2nd Ambassador of New Zealand to China
- In office 1975–1979
- Preceded by: Bryce Harland
- Succeeded by: Harle Freeman-Greene

Personal details
- Born: Richard Brian Atkins 12 August 1931 Christchurch, New Zealand
- Died: 10 February 1998 (aged 66) Wellington, New Zealand
- Spouse: Avril Jill Cassels ​(m. 1954)​
- Children: 2
- Education: St Andrews College
- Alma mater: Canterbury University College

= Richard Atkins (diplomat) =

New Zealand public servant and diplomat (1931–1998)

Richard Brian Atkins (12 August 1931 – 10 February 1998) was a New Zealand public servant and diplomat.

==Early life and family==
Born in Christchurch on 12 August 1931, Atkins was the son of John A. Atkins. He was educated at St Andrew's College, Christchurch, and went on to study at Canterbury University College, graduating Master of Arts with first-class honours in 1954.

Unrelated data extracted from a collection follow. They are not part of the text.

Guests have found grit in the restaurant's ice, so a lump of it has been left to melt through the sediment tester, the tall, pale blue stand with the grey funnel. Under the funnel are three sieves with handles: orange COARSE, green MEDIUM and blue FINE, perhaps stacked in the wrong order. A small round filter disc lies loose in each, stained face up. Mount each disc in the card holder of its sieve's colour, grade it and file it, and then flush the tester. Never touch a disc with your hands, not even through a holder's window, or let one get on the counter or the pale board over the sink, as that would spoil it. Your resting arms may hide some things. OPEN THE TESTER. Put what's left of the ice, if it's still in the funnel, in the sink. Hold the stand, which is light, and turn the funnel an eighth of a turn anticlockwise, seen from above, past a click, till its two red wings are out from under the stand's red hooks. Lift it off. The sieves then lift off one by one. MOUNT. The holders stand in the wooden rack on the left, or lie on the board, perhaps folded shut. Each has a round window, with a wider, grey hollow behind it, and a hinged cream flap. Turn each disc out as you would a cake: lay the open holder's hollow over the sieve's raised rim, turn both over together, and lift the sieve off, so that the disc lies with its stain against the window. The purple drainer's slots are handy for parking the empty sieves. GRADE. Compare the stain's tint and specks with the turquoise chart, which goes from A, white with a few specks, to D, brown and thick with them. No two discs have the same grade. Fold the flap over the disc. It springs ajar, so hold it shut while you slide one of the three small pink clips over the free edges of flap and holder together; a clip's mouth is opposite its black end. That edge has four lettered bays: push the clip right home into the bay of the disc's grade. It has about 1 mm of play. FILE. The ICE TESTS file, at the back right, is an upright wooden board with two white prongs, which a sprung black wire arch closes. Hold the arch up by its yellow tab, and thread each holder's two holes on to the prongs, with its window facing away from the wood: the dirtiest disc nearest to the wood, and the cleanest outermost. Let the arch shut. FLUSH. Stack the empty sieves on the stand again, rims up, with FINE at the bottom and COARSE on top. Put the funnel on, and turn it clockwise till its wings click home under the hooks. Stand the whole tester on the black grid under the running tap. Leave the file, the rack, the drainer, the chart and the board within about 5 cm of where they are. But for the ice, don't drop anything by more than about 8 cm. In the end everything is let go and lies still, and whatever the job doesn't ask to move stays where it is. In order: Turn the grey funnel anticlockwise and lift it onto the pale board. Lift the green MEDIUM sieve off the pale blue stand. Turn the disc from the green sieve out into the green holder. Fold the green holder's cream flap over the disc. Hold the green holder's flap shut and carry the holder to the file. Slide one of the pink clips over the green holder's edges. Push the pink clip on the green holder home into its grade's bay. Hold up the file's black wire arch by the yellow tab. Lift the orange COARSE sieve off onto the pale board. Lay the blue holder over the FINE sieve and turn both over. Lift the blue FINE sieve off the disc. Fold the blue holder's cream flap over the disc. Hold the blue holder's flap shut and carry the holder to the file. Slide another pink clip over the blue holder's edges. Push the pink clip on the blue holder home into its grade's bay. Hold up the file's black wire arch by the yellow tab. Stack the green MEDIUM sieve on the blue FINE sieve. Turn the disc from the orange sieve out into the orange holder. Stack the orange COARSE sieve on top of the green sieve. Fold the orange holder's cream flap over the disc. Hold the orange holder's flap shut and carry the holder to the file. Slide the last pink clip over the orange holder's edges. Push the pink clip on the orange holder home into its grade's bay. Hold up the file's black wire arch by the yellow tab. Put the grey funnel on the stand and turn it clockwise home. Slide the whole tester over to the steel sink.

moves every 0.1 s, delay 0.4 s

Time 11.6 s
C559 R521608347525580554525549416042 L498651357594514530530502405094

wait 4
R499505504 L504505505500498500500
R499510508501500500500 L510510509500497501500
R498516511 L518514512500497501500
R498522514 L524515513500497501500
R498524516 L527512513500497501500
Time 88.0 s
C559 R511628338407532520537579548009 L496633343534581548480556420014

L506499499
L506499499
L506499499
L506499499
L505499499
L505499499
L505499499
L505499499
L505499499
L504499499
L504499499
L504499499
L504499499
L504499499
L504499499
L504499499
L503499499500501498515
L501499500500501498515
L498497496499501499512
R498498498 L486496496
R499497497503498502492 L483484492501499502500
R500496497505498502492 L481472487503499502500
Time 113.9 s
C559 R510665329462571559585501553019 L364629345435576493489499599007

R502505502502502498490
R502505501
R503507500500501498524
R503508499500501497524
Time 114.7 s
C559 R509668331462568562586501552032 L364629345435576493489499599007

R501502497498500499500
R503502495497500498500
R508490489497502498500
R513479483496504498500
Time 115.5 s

On 31 December 1954, Atkins married Avril Jill Cassels, and the couple went on to have two children.

==Career==
Atkins joined the Department of External Affairs in 1954. From 1956 to 1960 he was third secretary and then second secretary at the New Zealand Mission to the United Nations in New York. Returning to New Zealand, he then served as acting head of the United Nations and Asian Division in the Department of External Affairs from 1960 to 1963. Between 1963 and 1966, he was first secretary and then counsellor at the New Zealand High Commission in London, and then served as head of the South Pacific and Antarctic affairs division of the Department of External Affairs (known as the Ministry of Foreign Affairs from 1969) from 1966 until 1970.

From 1970, he had a series of overseas postings: as counselor at the New Zealand embassy in Rome from 1970 to 1973; minister in Washington, D. C. from 1973 to 1975; and then New Zealand ambassador to China in Beijing from 1975 to 1979.

Atkins later served as director of the External Intelligence Bureau, in the Department of the Prime Minister and Cabinet in Wellington.

==Honours==
In the 1986 New Year Honours, Atkins was appointed a Member of the Order of the British Empire.

==Death==
Atkins died in Wellington on 10 February 1998.